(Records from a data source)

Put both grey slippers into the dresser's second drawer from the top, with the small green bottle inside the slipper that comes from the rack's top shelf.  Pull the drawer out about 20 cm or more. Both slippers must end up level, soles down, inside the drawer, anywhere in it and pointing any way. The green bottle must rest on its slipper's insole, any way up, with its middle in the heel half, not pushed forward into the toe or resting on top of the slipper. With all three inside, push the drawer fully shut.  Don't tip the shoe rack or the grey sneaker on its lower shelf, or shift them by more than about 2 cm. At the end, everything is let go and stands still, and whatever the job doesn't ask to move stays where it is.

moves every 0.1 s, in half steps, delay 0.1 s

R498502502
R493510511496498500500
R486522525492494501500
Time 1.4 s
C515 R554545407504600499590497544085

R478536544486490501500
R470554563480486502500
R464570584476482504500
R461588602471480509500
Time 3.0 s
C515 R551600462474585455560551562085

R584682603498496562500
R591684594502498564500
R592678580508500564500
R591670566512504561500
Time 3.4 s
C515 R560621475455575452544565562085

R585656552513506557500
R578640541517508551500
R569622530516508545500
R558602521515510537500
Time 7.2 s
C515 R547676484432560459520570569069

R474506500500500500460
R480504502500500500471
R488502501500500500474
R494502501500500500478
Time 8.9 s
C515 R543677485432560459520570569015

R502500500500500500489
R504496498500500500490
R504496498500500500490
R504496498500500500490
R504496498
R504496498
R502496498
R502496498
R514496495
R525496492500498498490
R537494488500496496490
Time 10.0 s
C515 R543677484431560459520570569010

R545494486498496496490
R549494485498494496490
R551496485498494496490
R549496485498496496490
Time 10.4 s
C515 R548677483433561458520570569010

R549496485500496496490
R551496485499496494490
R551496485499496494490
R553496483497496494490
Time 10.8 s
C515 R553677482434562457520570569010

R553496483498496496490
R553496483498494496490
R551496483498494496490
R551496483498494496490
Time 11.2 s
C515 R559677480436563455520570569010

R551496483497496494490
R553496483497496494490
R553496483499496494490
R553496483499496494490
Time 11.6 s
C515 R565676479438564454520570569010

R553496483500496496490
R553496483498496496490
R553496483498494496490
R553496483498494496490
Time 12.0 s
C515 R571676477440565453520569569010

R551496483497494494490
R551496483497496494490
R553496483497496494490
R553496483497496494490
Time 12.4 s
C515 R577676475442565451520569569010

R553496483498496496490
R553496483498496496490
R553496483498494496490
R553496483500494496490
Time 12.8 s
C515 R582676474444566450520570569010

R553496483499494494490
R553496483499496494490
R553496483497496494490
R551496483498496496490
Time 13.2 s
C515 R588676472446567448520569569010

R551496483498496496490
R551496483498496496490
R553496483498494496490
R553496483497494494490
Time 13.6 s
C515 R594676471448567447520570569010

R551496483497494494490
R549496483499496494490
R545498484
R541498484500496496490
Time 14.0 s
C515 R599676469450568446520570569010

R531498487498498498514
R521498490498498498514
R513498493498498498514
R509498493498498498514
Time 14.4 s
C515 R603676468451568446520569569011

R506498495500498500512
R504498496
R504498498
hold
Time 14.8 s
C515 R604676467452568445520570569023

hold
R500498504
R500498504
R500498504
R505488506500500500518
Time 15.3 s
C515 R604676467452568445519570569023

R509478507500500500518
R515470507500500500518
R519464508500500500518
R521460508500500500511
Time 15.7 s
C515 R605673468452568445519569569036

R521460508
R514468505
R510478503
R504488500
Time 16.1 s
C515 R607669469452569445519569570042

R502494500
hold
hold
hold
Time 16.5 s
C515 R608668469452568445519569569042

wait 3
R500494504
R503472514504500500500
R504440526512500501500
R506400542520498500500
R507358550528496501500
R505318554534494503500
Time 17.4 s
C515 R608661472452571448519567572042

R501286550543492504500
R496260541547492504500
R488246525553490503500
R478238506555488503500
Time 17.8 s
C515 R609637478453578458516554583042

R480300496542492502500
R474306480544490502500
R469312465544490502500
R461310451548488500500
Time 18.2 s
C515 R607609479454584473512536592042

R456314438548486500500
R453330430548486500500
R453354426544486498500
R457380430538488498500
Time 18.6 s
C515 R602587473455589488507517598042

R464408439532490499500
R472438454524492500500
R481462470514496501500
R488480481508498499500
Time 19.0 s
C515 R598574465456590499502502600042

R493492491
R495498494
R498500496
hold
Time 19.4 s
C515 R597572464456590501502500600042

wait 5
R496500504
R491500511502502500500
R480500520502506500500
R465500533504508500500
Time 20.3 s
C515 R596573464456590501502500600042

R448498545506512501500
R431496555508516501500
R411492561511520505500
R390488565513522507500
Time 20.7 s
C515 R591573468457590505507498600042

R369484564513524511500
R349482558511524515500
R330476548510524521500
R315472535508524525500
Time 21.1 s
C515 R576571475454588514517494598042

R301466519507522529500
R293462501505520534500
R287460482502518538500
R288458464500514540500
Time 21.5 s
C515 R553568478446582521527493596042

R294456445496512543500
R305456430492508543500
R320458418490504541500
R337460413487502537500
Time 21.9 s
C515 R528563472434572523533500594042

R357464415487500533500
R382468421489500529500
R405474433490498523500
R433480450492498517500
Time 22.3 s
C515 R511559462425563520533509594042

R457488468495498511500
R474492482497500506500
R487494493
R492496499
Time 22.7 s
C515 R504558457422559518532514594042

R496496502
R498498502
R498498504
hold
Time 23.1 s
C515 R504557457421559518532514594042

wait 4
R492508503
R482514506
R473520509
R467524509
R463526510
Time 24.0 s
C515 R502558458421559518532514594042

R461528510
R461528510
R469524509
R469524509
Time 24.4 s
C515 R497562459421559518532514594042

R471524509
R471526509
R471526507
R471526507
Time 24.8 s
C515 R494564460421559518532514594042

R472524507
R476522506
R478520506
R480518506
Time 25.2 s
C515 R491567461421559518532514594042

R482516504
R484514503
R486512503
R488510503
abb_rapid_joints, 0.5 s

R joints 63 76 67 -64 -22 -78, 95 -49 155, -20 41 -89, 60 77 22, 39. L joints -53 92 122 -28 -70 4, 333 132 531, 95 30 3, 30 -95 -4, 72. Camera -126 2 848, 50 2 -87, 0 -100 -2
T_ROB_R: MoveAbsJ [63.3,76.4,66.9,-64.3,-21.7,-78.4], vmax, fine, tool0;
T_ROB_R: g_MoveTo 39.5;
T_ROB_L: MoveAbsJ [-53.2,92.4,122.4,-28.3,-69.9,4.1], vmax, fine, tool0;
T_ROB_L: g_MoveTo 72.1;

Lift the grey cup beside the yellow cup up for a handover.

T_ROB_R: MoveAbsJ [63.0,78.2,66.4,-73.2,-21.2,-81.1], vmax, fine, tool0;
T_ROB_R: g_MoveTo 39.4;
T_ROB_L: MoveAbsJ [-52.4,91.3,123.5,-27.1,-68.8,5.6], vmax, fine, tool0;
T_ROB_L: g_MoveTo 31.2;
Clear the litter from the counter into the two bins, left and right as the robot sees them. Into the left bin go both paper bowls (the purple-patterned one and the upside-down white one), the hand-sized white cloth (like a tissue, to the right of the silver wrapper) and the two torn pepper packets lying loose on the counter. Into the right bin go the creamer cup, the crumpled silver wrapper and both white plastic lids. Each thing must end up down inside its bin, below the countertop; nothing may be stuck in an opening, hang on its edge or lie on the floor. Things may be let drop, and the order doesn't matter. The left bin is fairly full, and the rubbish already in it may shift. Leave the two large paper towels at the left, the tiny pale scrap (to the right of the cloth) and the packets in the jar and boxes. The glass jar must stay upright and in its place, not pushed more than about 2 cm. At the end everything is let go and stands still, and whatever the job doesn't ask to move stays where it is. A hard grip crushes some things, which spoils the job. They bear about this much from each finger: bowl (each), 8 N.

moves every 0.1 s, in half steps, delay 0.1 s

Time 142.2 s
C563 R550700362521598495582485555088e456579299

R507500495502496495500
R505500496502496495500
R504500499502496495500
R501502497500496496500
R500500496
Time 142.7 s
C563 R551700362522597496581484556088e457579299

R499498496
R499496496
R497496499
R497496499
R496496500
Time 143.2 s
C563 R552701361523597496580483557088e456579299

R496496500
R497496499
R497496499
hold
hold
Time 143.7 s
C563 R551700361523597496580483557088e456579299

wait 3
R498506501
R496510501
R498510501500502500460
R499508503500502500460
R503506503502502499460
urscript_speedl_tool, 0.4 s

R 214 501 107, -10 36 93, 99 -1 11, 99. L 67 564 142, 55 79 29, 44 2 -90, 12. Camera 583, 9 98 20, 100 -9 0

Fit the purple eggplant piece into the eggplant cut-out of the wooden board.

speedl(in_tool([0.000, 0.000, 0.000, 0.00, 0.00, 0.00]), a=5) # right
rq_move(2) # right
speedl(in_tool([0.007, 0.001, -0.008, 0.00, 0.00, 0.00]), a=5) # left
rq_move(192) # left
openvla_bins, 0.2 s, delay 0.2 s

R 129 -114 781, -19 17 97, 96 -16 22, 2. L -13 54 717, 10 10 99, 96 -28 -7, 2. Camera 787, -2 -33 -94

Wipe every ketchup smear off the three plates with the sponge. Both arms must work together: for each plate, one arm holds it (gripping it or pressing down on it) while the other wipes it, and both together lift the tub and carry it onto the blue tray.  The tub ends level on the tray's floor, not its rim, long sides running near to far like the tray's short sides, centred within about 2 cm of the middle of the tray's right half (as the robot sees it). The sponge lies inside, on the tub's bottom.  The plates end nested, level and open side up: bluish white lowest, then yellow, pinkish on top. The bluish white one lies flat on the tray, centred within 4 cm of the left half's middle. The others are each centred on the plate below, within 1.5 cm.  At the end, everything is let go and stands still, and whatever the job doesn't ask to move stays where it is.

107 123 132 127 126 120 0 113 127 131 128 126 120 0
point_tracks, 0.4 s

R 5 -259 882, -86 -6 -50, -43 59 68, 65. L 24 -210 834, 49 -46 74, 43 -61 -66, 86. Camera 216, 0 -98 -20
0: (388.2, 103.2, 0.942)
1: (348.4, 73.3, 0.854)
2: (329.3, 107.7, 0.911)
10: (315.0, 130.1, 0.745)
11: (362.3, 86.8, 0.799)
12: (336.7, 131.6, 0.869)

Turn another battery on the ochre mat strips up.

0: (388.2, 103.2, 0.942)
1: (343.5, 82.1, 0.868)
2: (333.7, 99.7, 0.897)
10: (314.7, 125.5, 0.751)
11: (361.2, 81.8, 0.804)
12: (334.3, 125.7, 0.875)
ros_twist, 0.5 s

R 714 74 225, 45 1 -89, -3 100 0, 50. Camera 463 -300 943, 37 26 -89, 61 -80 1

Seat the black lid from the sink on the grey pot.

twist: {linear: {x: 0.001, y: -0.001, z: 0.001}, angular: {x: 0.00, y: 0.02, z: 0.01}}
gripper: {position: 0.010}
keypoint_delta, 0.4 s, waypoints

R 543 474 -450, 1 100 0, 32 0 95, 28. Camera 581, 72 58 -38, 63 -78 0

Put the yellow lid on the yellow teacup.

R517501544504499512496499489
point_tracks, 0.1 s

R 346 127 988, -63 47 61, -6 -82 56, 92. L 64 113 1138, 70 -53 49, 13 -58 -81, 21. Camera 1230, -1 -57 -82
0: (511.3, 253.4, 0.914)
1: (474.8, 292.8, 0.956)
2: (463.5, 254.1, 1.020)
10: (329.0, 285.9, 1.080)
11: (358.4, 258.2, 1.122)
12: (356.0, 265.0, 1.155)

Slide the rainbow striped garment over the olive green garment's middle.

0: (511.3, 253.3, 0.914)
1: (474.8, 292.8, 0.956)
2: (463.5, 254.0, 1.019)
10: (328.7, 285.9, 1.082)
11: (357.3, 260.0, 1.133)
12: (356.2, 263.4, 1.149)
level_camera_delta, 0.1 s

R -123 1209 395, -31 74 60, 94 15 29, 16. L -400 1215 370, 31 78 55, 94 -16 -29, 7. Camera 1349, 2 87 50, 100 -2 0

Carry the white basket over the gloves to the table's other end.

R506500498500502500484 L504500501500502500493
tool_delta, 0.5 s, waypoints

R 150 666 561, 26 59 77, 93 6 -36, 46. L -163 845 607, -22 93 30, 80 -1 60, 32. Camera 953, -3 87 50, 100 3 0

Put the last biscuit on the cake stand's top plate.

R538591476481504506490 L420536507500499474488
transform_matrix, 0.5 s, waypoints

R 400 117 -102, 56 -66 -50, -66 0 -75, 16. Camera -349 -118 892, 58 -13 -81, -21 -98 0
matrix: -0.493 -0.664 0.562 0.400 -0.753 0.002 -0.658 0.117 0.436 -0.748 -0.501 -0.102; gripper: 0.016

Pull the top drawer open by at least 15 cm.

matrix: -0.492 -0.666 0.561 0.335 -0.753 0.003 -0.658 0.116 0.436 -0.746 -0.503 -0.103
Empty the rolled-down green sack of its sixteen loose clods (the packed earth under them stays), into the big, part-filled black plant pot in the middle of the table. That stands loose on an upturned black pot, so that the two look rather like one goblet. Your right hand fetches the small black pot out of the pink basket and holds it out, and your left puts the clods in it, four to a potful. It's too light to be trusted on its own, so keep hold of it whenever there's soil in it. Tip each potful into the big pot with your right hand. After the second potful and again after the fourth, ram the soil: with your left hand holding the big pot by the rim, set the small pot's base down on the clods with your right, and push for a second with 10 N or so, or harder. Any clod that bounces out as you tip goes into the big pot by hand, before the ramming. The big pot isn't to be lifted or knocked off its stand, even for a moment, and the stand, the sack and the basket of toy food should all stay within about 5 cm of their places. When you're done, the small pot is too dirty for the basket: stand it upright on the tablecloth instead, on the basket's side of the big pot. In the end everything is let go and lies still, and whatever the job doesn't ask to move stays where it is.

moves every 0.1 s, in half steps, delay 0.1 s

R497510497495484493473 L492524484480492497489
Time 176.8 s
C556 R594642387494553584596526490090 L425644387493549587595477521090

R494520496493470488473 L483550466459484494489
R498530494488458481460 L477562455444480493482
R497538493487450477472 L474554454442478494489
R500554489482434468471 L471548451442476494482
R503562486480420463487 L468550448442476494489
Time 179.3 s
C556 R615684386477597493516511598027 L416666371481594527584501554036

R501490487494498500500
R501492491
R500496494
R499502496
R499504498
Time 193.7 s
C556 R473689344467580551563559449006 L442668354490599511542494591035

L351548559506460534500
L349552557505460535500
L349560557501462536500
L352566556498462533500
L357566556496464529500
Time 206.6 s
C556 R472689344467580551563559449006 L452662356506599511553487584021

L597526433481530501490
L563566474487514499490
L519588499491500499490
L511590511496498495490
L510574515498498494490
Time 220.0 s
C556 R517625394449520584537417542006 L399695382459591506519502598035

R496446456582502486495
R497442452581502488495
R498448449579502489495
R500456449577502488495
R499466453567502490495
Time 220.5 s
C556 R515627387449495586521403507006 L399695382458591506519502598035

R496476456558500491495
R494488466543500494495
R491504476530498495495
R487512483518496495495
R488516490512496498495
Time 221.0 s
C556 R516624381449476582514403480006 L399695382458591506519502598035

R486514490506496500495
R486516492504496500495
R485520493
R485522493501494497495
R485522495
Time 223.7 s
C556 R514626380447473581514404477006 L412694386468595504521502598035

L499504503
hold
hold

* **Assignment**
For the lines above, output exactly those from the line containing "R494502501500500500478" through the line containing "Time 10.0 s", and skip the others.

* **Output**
R494502501500500500478
Time 8.9 s
C515 R543677485432560459520570569015

R502500500500500500489
R504496498500500500490
R504496498500500500490
R504496498500500500490
R504496498
R504496498
R502496498
R502496498
R514496495
R525496492500498498490
R537494488500496496490
Time 10.0 s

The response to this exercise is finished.